/OPP costs wallop Minden Hills 

OPP costs wallop Minden Hills 


By Chad Ingram


The following are brief reports of items discussed during a Nov. 12 Minden Hills committee-of-the-whole meeting.

Minden Hills’s policing costs will jump by 27 per cent in 2016 a $391000 increase representing a 6.24 per cent increase over the township’s 2015 tax levy.

The township’s policing bill will rise from $1.4 to $1.8 million in the second year of a five-year phase-in of the province’s new OPP billing model which redistributed OPP costs on a per household basis through the province.

Seasonal residences count as households.

Last year the township’s OPP bill rose from $1.2 to $1.4 million and 4.13 per cent of the 5.9 per cent tax increase was attributed directly to policing costs.

Because the funding formula was forced on municipalities by the province the county’s lower-tier townships have been passing those increased police bills directly to taxpayers.

“We know we have a few more years of this” said Reeve Brent Devolin indicating that combined with other financial pressures the township would be lucky to keep property tax increases in the single digits in coming years. “Be prepared this is what’s coming to you.”

Parkland bylaw

Property severances are about to get more expensive in Minden Hills after councillors passed a parkland dedication bylaw.

Designed to offset costs for the creation and maintenance of park space in the township the bylaw allows the township to request a maximum of two per cent of land being developed for parkland use or cash-in-lieu worth up to five per cent of the property.

It will also apply to severances of land for residential lots the five per cent representing a portion of the new severed lot and not the total lot from which it is being severed.

“Long overdue about time thank you” Reeve Brent Devolin told planner Ian Clandening.

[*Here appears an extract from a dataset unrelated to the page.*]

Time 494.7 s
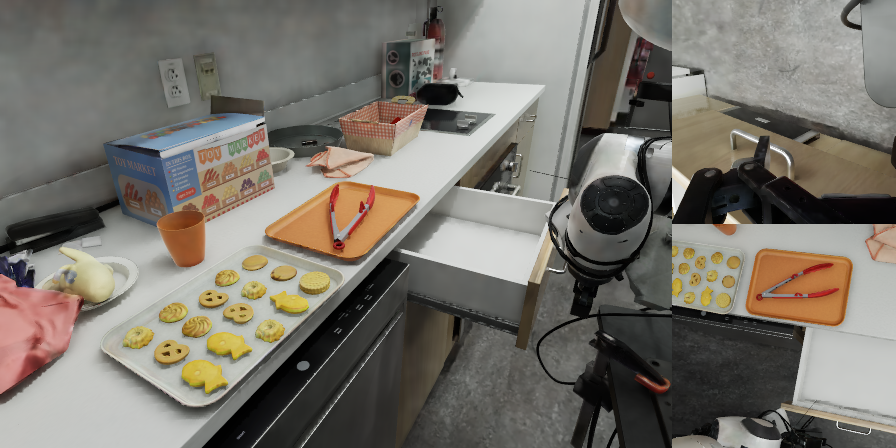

Such bylaws are common in many municipalities.

Concerns raised

A couple of residents registered concerns about the location of an affordable housing project by the Kawartha Lakes Haliburton Housing Corporation during a public meeting on the project.

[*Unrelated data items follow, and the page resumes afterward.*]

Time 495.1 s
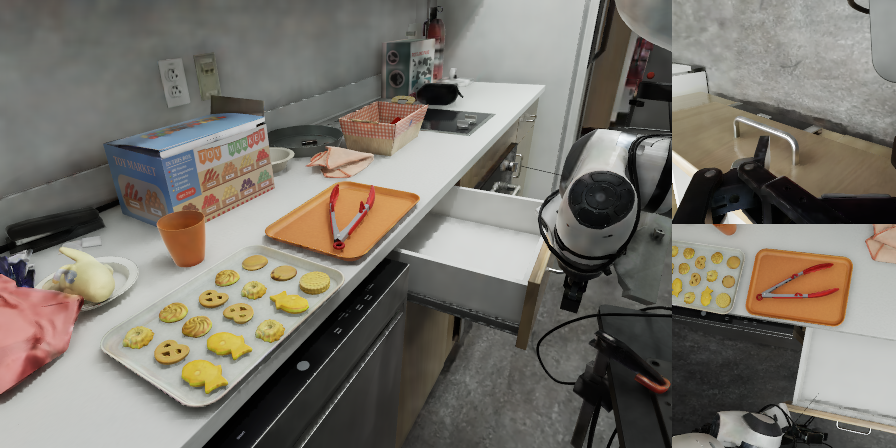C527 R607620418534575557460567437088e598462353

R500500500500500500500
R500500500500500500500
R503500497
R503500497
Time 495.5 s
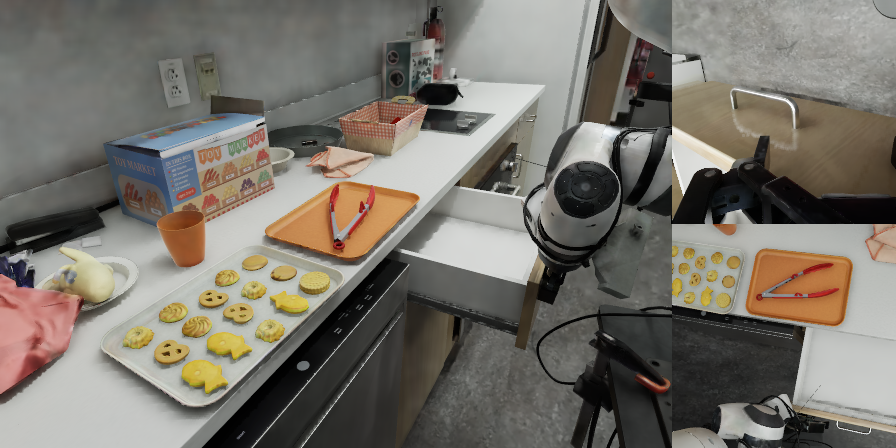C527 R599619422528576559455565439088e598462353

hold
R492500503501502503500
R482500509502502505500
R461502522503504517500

Residents told councillors they were worried the project – a 12-unit single-storey complex – would interfere with the wildlife on the municipally owned property near the S.G. Nesbitt Memorial Arena where the building is scheduled to be built.

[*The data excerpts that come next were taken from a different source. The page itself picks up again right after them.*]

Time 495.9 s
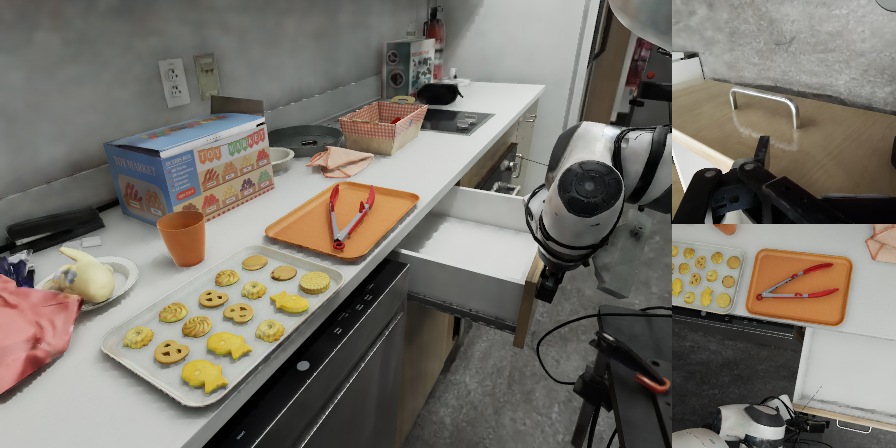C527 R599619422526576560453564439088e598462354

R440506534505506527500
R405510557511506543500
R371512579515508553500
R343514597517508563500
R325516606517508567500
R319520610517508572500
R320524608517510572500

Blanding’s turtles a species at risk are known to inhabit the area.

The housing corporation did have an environmental impact statement including an Aug. 28 visit to the property completed by consultants by Cambrium Inc. The housing corporation has said that according to the Ministry of Natural Resources and Forestry the suitability of habitat on the property is low.

The plan also includes a 10-metre setback from the wetland.